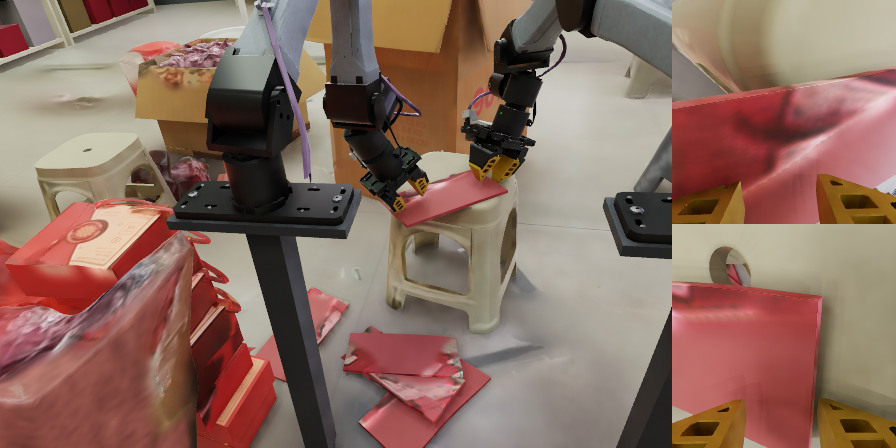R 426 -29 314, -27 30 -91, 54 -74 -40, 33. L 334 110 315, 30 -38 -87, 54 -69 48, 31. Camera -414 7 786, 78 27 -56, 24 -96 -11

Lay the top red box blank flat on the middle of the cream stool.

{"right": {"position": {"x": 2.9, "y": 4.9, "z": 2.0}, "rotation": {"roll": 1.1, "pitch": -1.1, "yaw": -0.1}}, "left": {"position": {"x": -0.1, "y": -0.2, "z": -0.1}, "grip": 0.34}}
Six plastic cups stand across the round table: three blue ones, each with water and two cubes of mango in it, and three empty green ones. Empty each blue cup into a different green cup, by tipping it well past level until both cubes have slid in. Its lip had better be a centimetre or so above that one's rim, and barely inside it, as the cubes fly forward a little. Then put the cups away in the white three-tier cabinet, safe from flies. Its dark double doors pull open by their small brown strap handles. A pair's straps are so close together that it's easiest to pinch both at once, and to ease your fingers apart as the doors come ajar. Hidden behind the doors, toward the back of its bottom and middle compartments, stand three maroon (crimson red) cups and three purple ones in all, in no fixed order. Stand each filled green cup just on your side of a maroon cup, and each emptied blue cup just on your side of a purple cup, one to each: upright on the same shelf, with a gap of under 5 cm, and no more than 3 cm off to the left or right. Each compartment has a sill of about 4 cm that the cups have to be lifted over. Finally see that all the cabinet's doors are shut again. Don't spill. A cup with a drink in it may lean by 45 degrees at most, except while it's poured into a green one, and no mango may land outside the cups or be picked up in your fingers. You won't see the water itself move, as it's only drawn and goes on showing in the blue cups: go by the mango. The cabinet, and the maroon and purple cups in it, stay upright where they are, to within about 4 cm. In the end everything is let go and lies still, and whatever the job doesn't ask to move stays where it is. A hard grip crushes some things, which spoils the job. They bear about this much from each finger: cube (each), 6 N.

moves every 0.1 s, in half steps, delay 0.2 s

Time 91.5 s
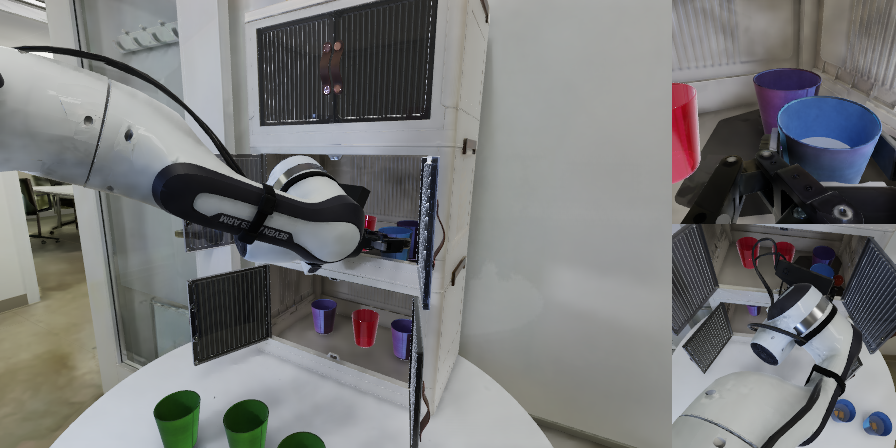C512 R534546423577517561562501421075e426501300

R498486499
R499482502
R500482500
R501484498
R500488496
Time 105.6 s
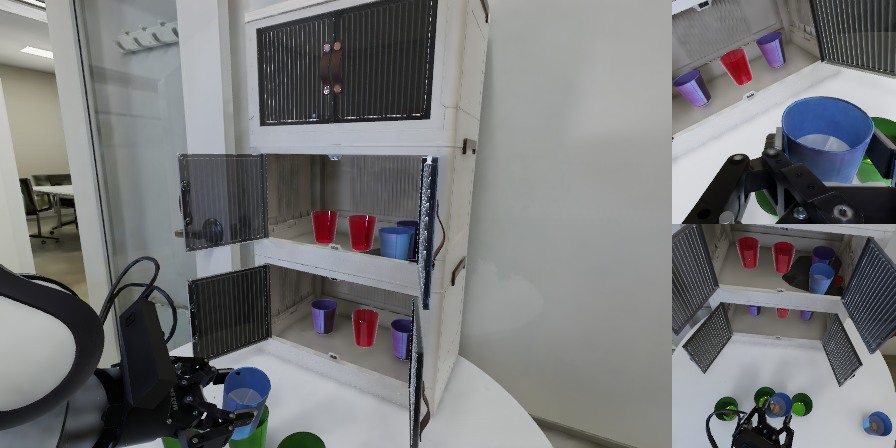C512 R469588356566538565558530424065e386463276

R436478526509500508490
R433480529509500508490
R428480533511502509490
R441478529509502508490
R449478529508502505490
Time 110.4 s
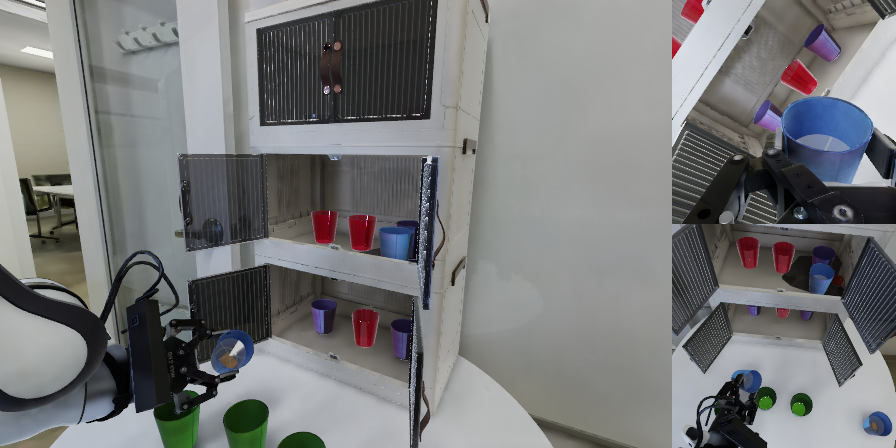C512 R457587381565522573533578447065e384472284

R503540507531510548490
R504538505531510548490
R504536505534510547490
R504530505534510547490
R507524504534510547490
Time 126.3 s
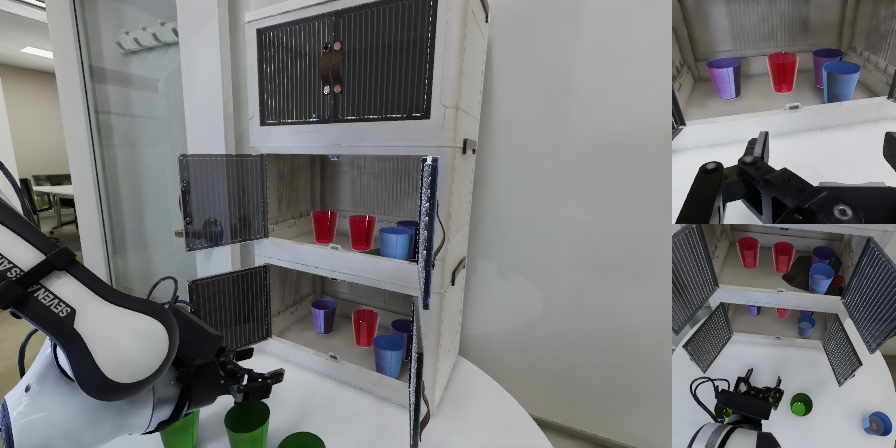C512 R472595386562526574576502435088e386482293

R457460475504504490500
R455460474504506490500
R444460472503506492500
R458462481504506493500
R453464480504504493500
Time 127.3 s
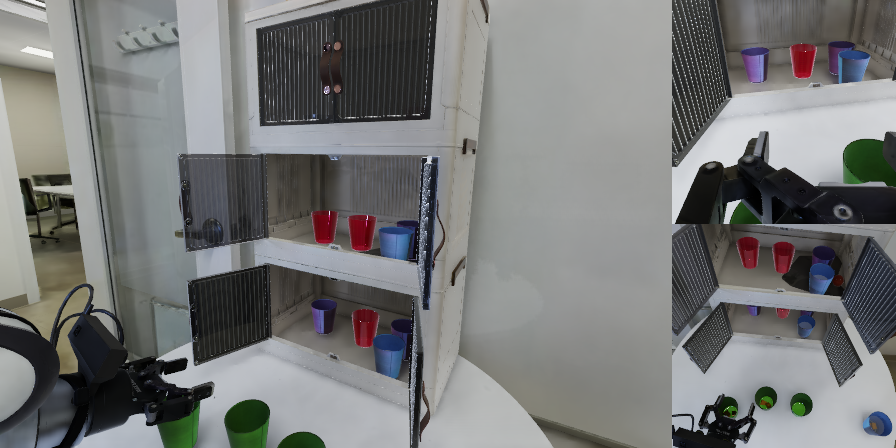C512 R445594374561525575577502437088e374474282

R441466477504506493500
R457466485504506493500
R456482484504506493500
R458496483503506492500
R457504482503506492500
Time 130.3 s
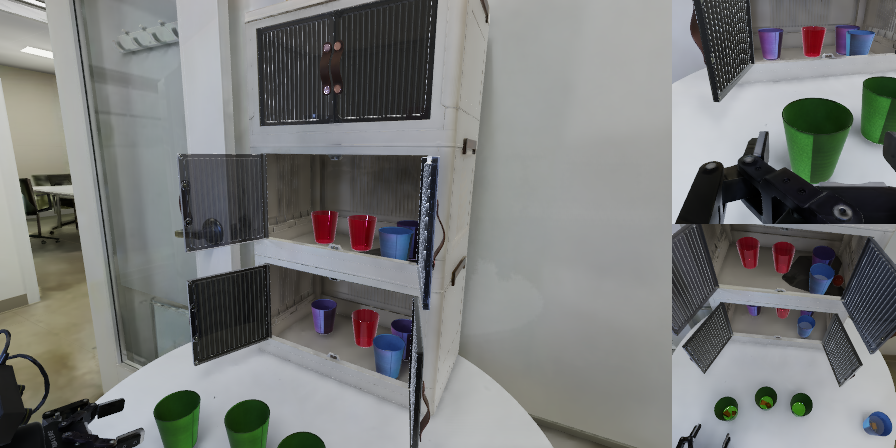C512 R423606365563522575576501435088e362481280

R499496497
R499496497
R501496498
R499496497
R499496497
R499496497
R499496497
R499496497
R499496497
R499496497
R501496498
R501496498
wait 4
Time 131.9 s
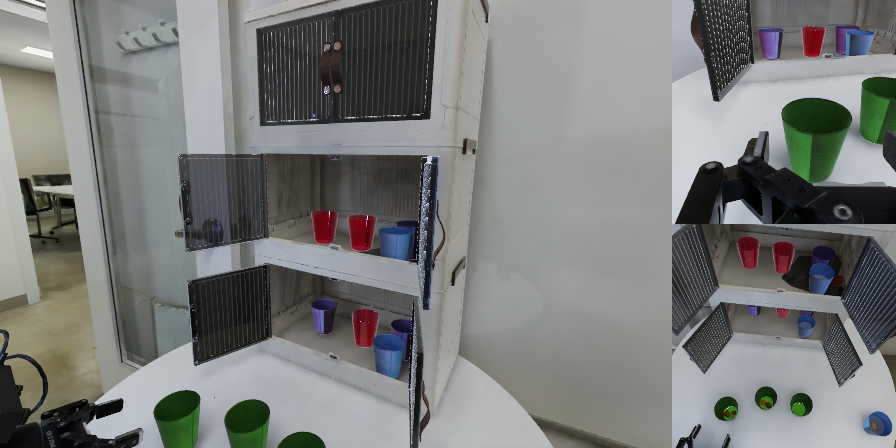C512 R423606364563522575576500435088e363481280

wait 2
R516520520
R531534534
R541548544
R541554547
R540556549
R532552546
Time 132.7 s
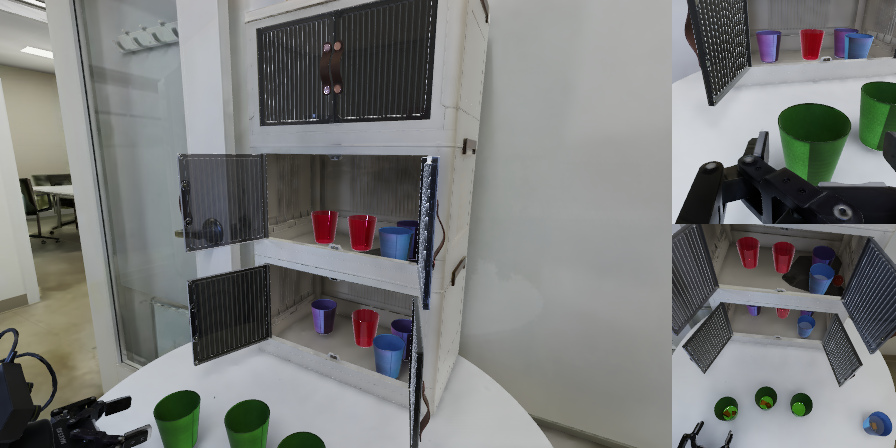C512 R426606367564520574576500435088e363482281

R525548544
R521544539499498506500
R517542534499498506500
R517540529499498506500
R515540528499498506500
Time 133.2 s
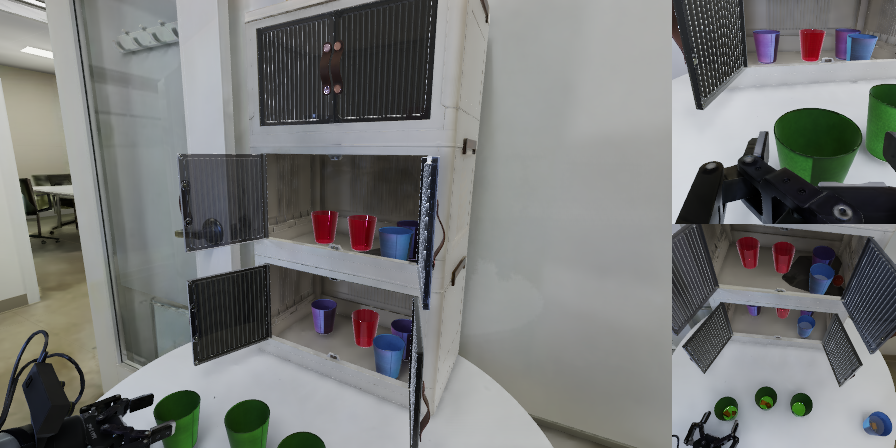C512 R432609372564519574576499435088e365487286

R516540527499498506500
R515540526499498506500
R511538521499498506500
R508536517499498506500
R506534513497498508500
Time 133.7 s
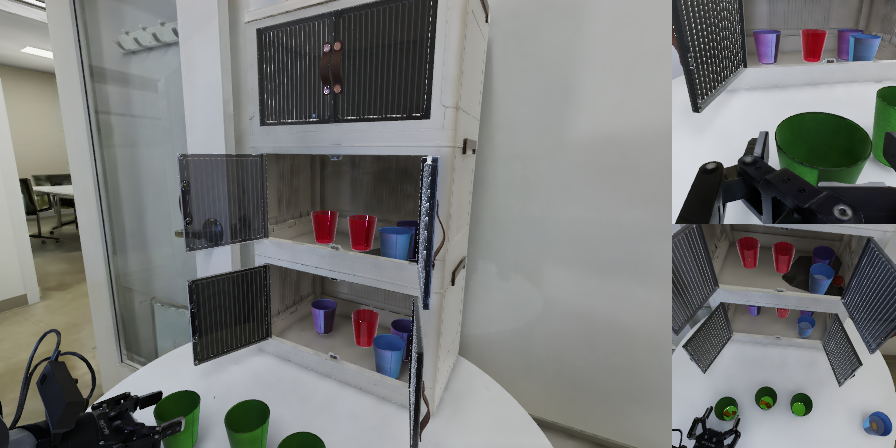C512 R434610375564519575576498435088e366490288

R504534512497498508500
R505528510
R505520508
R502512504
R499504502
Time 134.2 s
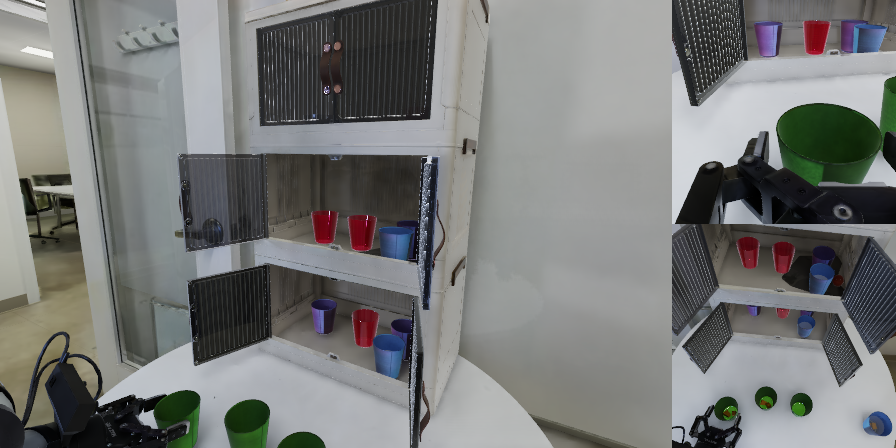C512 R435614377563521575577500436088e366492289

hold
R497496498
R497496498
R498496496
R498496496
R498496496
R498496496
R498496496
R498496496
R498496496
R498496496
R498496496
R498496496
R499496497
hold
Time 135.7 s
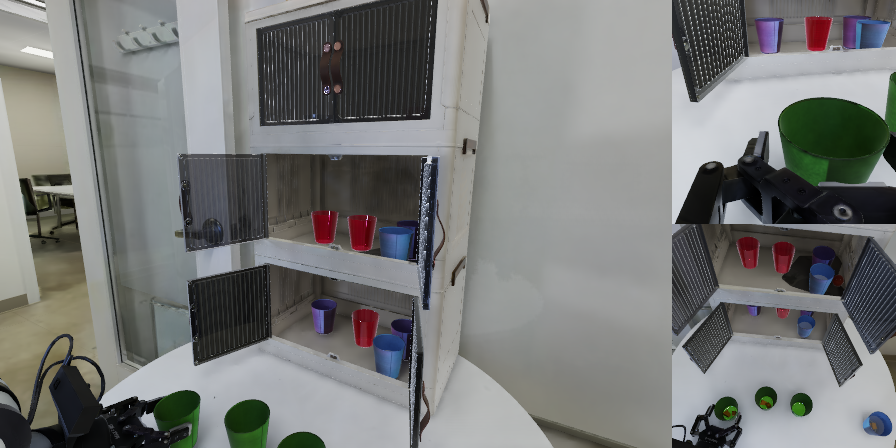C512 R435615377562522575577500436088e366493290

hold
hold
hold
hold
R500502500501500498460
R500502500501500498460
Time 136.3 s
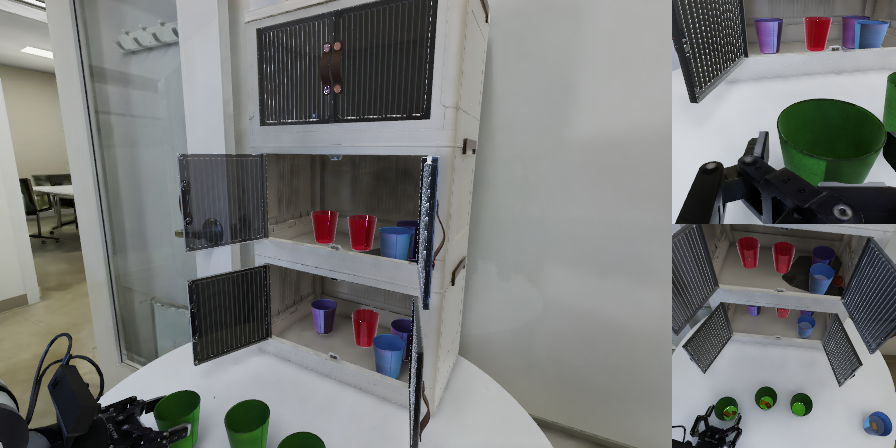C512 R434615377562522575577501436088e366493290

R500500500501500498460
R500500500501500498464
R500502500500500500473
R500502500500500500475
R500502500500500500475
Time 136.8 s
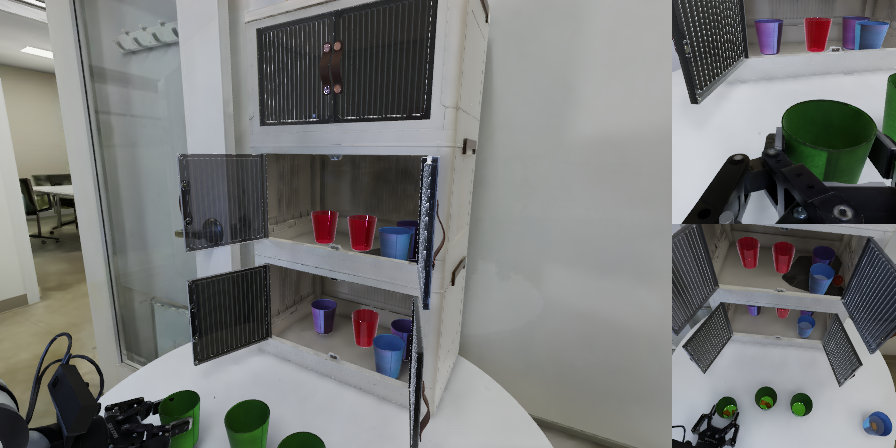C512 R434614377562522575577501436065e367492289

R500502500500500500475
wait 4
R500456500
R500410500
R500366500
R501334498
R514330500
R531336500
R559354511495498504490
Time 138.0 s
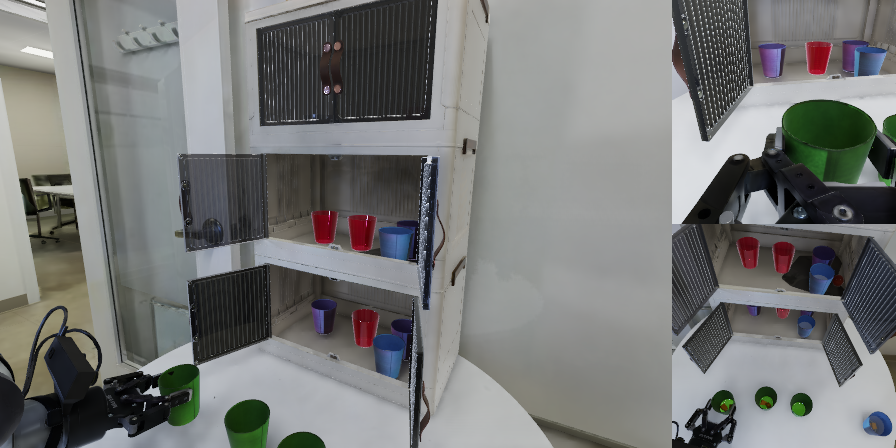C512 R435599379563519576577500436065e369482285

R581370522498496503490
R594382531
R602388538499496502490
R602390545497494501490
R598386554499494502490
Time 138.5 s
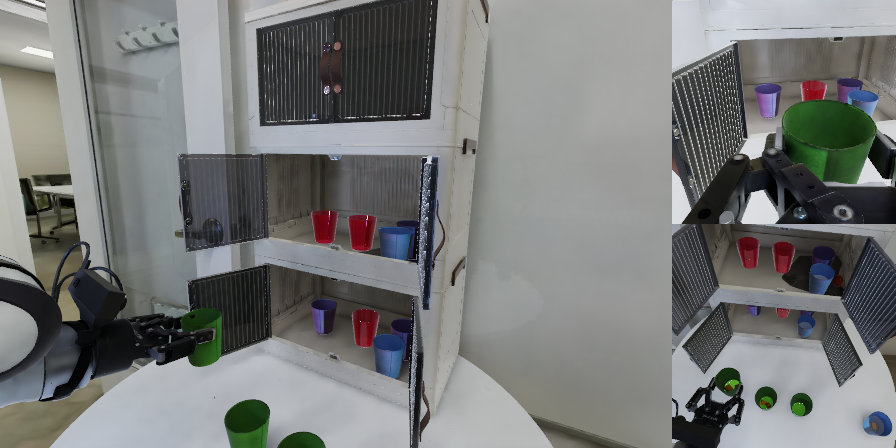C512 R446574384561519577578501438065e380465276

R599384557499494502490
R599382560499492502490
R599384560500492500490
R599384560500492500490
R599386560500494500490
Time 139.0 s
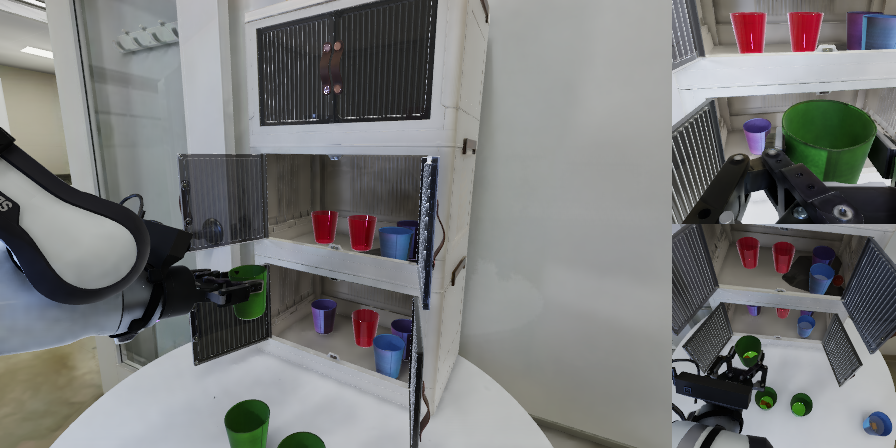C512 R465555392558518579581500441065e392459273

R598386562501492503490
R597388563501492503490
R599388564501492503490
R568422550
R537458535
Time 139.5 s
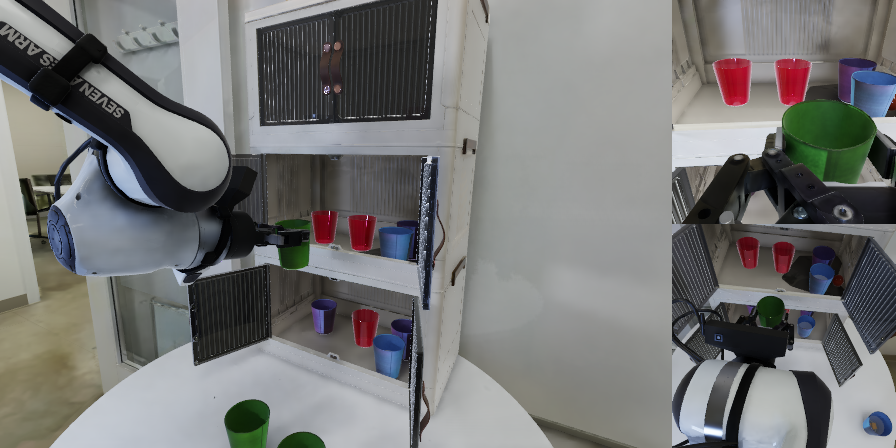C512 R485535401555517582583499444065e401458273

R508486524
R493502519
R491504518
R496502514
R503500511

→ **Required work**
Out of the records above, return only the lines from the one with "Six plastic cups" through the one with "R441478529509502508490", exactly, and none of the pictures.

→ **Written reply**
Six plastic cups stand across the round table: three blue ones, each with water and two cubes of mango in it, and three empty green ones. Empty each blue cup into a different green cup, by tipping it well past level until both cubes have slid in. Its lip had better be a centimetre or so above that one's rim, and barely inside it, as the cubes fly forward a little. Then put the cups away in the white three-tier cabinet, safe from flies. Its dark double doors pull open by their small brown strap handles. A pair's straps are so close together that it's easiest to pinch both at once, and to ease your fingers apart as the doors come ajar. Hidden behind the doors, toward the back of its bottom and middle compartments, stand three maroon (crimson red) cups and three purple ones in all, in no fixed order. Stand each filled green cup just on your side of a maroon cup, and each emptied blue cup just on your side of a purple cup, one to each: upright on the same shelf, with a gap of under 5 cm, and no more than 3 cm off to the left or right. Each compartment has a sill of about 4 cm that the cups have to be lifted over. Finally see that all the cabinet's doors are shut again. Don't spill. A cup with a drink in it may lean by 45 degrees at most, except while it's poured into a green one, and no mango may land outside the cups or be picked up in your fingers. You won't see the water itself move, as it's only drawn and goes on showing in the blue cups: go by the mango. The cabinet, and the maroon and purple cups in it, stay upright where they are, to within about 4 cm. In the end everything is let go and lies still, and whatever the job doesn't ask to move stays where it is. A hard grip crushes some things, which spoils the job. They bear about this much from each finger: cube (each), 6 N.

moves every 0.1 s, in half steps, delay 0.2 s

Time 91.5 s
C512 R534546423577517561562501421075e426501300

R498486499
R499482502
R500482500
R501484498
R500488496
Time 105.6 s
C512 R469588356566538565558530424065e386463276

R436478526509500508490
R433480529509500508490
R428480533511502509490
R441478529509502508490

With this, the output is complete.